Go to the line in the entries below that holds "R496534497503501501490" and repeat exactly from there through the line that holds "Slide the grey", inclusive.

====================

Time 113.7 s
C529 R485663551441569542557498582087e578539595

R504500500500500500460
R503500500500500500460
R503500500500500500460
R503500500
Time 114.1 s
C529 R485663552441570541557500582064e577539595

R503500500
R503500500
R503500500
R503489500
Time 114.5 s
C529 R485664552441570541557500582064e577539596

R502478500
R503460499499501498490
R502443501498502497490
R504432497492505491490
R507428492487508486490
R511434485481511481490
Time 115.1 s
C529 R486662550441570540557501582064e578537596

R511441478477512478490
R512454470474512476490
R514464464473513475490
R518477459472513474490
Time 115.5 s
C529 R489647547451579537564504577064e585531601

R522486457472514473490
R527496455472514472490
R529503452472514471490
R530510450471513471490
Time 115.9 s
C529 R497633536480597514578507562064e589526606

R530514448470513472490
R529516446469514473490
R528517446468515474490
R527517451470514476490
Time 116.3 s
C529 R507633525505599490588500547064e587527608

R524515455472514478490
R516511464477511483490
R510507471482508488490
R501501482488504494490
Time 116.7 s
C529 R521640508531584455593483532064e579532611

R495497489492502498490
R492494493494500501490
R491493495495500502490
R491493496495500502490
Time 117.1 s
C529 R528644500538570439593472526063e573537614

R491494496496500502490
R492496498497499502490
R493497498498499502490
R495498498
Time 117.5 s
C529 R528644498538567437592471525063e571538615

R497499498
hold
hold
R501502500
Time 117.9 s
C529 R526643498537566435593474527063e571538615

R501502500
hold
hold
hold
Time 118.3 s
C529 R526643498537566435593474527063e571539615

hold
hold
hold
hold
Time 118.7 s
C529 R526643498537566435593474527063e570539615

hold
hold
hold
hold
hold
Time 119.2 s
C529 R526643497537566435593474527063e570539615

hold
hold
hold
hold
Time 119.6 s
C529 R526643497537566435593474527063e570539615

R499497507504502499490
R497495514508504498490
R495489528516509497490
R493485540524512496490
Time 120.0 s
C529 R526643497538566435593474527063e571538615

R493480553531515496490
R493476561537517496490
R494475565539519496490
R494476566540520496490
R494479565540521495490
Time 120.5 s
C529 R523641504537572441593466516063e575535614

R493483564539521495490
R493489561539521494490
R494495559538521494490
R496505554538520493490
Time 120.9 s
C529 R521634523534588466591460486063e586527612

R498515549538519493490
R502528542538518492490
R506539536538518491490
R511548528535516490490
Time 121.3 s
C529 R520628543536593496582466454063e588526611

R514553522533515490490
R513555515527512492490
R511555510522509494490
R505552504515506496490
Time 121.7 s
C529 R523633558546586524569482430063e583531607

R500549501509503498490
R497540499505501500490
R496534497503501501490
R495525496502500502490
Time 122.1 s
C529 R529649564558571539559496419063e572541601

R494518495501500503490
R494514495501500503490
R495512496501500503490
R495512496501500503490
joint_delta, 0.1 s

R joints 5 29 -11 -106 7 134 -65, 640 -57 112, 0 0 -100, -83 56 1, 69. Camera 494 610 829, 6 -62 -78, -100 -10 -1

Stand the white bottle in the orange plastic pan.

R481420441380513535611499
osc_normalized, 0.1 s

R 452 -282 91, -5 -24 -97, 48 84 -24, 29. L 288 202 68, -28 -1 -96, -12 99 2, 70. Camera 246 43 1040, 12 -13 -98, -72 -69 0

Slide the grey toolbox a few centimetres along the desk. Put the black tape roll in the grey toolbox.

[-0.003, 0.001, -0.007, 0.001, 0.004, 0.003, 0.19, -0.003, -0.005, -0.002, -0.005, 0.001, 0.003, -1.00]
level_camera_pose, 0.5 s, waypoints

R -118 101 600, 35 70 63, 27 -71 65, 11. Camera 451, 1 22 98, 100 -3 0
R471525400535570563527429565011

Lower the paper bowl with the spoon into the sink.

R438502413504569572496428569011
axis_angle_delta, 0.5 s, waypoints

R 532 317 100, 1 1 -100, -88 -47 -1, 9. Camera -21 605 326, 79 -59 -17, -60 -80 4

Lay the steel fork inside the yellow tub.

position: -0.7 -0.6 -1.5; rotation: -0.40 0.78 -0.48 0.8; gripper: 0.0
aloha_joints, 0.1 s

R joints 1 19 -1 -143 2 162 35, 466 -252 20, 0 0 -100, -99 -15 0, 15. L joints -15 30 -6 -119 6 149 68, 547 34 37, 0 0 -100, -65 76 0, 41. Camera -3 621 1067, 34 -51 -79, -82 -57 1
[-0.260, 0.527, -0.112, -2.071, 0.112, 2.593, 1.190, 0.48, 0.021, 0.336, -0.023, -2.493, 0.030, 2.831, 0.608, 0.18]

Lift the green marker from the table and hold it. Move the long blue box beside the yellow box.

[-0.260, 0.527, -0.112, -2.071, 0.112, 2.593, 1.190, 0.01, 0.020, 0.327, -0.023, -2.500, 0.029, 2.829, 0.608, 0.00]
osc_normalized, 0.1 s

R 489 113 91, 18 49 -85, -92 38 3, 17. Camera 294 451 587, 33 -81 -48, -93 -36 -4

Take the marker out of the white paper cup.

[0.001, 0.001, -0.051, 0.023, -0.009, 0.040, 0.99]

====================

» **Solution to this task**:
R496534497503501501490
R495525496502500502490
Time 122.1 s
C529 R529649564558571539559496419063e572541601

R494518495501500503490
R494514495501500503490
R495512496501500503490
R495512496501500503490
joint_delta, 0.1 s

R joints 5 29 -11 -106 7 134 -65, 640 -57 112, 0 0 -100, -83 56 1, 69. Camera 494 610 829, 6 -62 -78, -100 -10 -1

Stand the white bottle in the orange plastic pan.

R481420441380513535611499
osc_normalized, 0.1 s

R 452 -282 91, -5 -24 -97, 48 84 -24, 29. L 288 202 68, -28 -1 -96, -12 99 2, 70. Camera 246 43 1040, 12 -13 -98, -72 -69 0

Slide the grey toolbox a few centimetres along the desk. Put the black tape roll in the grey toolbox.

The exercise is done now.